Hakikat Segala Hakikat

Hakikat Segala Hakikat

Dari sinilah kaum ‘arifin menanjak dari dasar majaz ke puncak hakikat. Dengan demikian, menyempurnakan mi’raj (pendakian) mereka sehingga melihat dengan musyahadah (penyaksian), secara langsung bahwa “tidak ada sesuatu dalam wujud melainkan Allah”, dan bahwa “segala sesuatu binasa selain wajah-Nya.” Sebab, segala sesuatu akan binasa pada suatu waktu tertentu, bahkan pada hakikatnya – ia adalah sesuatu yang binasa secara azali, sejak permulaan dan untuk selamanya. Tiada gambaran lain selain itu, sebab segala sesuatu selain DIA, bila ditinjau dari keberadannya sendiri, adalah ketiadaan yang murni.
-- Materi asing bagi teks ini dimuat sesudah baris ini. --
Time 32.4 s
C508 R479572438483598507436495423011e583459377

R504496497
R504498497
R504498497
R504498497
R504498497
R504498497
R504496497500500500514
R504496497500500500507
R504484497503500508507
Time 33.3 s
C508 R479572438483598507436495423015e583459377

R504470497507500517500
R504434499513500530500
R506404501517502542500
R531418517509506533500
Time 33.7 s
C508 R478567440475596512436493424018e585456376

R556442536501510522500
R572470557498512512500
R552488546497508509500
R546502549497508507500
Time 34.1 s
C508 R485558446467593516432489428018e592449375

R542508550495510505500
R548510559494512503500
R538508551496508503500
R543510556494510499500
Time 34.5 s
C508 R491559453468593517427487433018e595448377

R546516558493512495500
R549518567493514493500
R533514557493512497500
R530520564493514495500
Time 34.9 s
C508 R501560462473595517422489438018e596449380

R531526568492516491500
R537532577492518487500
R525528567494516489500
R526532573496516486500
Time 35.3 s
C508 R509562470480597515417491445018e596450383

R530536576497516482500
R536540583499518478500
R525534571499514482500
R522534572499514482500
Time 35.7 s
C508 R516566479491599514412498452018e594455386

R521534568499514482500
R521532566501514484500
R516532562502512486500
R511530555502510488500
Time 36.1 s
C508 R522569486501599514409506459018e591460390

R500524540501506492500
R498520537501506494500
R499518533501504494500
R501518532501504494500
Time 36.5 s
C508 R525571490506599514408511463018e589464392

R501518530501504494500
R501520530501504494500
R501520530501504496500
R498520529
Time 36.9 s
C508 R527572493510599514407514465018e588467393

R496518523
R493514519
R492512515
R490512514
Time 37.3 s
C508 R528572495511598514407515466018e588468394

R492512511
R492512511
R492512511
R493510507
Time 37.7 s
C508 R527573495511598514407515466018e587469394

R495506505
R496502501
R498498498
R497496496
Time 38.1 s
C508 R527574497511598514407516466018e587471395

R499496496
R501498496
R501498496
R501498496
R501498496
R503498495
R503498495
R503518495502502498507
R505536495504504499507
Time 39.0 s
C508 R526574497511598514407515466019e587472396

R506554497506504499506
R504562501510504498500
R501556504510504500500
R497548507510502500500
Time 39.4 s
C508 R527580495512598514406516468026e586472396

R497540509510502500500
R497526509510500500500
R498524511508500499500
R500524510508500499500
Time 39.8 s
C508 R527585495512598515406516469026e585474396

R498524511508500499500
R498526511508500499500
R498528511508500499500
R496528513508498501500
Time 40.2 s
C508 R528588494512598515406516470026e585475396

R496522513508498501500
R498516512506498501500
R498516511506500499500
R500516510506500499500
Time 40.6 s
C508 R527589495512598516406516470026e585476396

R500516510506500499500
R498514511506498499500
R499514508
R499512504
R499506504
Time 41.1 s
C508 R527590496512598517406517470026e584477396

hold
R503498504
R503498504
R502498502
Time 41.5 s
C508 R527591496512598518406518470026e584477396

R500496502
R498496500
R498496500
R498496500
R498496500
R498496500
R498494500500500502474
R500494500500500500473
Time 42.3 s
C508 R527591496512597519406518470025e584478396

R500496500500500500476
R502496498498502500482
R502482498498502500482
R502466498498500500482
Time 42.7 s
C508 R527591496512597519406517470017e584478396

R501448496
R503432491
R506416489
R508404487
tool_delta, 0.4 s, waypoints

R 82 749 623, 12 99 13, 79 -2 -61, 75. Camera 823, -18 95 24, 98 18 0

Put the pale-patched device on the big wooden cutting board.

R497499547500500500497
Bila ditinjau dari arah datangnya keberadaannya dari “Sumber Pertama” yang haqq, dapatlah disadari bahwa ia maujud b ukan pada dirinya sendiri, tapi dari arah DIA yang telah mewujudkannya. Dengan demikian yang disebut maujud itu hanyalah Allah. Setiap sesuatu memiliki dua wajah, wajah ke arah dirinya sendiri dan wajah ke arah Tuhannya. Maka dari itu, ditinjau dari arah dirinya sendiri, ia adalah ‘adam (ketiadaan), dan ditinjau dari arah Allah, ia adalah wujud (keberadaan). Jadi, tidak ada maujud kecuali Allah dan wajah-Nya. Dengan itu pula, maka segala sesuatu binasa kecuali wajah-Nya secara azali dan abadi.

Kaum ‘arifin, seperti yang disebutkan di atas, tidaklah membutuhkan datangnya hari kebangkitan untuk mendengar seruan Allah. Sang Pencipta:

“Bagi siapakah kerajaan hari ini? Bagi Allah Yang Mahatunggal lagi Mahaperkasa .....
(QS. Al-Mu’min 40 : 16).

Sebab seruan itu tidak pernah berpisah dari pendengarannya selama-lamanya.

Mereka juga tidak memahami ucapan Allahu Akbar (Allah adalah Yang Terbesar), bahwa DIA adalah lebih besar dari sesuatu selain-ya. Mahasuci Allah! Bukankah taka da selain DIA dalam wujud ini bersama-Nya sehingga DIA dapat dikatakan lebih besar darinya? Bahkan, tak ada sesuatu pun yang memiliki tingkatan kebersamaan dengan-Nya ataupun tingkatan mengikuti-Nya. Bahkan, tiada kewujudan bagi selain DIA, kecuali dari arah-Nya. Maka dari itu, yang ada hanyalah wajah-Nya dan mustahil DIA menjadi lebih besar dari wajah-Nya.

Arti sebenarnya ialah bahwa: “DIA adalah lebih besar dari kemungkinan disebut sebagai lebih besar dalam arti nisbi atau pun dalam bandingan”. Juga lebih besar dari kemungkinan adanya sesuatu selain-Nya yang mampu menyelami hakikat keberadaan-Nya, baik ia seorang nabi ataupun malaikat. Bahkan, tak mungkin ada yang mengetahui hakikat pengetahuan mengenai-Nya, kecuali DIA sendiri. Sebab, segala sesuatu yang dapat diketahui termasuk di bawah kekuasaan (“orang”) yang mengetahui dan pengaruhnya. Hal itu tentunya berlawanan dengan keagungan dan keperkasaan-Nya. Pen-tahkik-an tentang ini telah kami uraikan dalam kami al-Maqshad al-Asna fi Ma’ani As-ma’Illah al-Husni.